Large petrified tree known as Onyx Bridge snaps into pieces at Arizona national park
One of the world’s most “dramatic” examples of a petrified Triassic-era tree has lost “its battle against gravity” and collapsed, according to the Petrified Forest National Park in Arizona.
Known as the Onyx Bridge, the fallen but intact tree was iconic as a massive fossil that resembled a natural bridge, the park said in a Wednesday Facebook post.
The bridge was recently discovered snapped apart, and experts believe it happened sometime in December.
Park officials lamented the fallen “icon” with before and after photos, showing the longest span of the tree had broken into pieces and was lying in the gully it once spanned.
“There were cracks for many years and a couple of spots where it sagged, but the big break happened just two months ago,” the park said.
It’s not clear when park officials discovered the change — the bridge is in a remote area — but the damage is credited to natural causes and not vandalism.
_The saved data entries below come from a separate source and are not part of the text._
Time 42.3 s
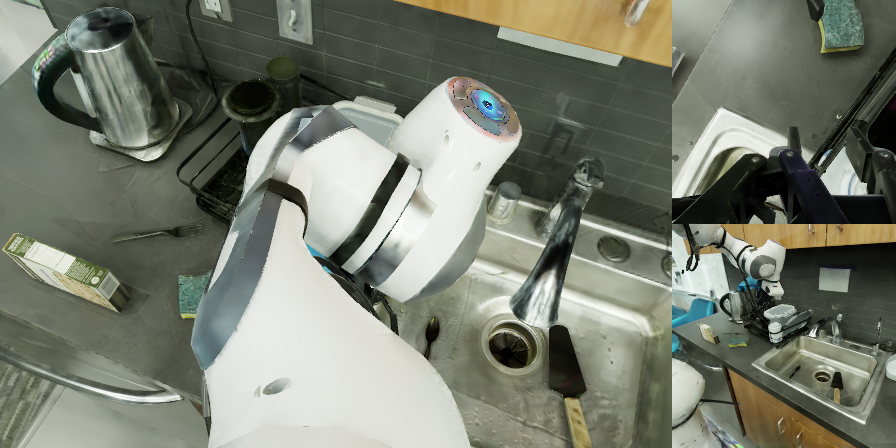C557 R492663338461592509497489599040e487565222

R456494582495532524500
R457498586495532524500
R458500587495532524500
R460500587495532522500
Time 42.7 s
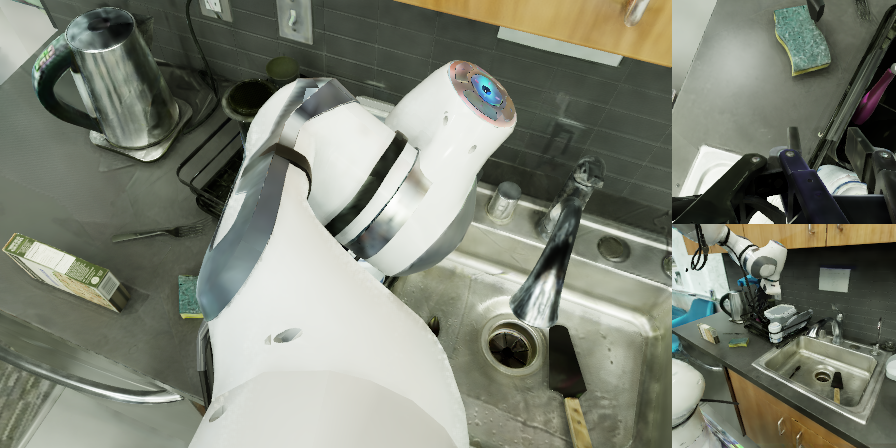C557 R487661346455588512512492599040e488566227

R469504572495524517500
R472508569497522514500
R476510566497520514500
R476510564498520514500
The 30-foot-long conifer is believed to be 210 million years old, making it overdue for cracking, the National Park Service reports.
“Onyx Bridge is a dramatic example of petrified wood eroding out of the Black Forest Bed of the Chinle Formation,” the NPS says.
“The Chinle Formation was deposited over 200 million years ago during the Late Triassic Period. The colorful badland hills, flat-topped mesas, and sculptured buttes of the Painted Desert are primarily made up of the Chinle Formation.”
The tree’s appearance as a natural bridge was a bit misleading. Though it seemed to have fallen across a gully (or wash), it was actually there before the gully, experts say. Centuries of erosion uncovered the tree and eventually washed the earth from beneath it, building a bridge in reverse, the National Park Service says.
“More than 200 million years ago, flourishing trees and vegetation covered much of this area of Northeastern Arizona,” Visitarizona.com reports.
“But volcanic lava destroyed the forest, and the remains were embedded into sediment comprised of volcanic ash and water. Erosion set the logs free millions of years later, revealing the petrified wood — made mostly of quartz — that Arizona visitors gather to see,” the site says.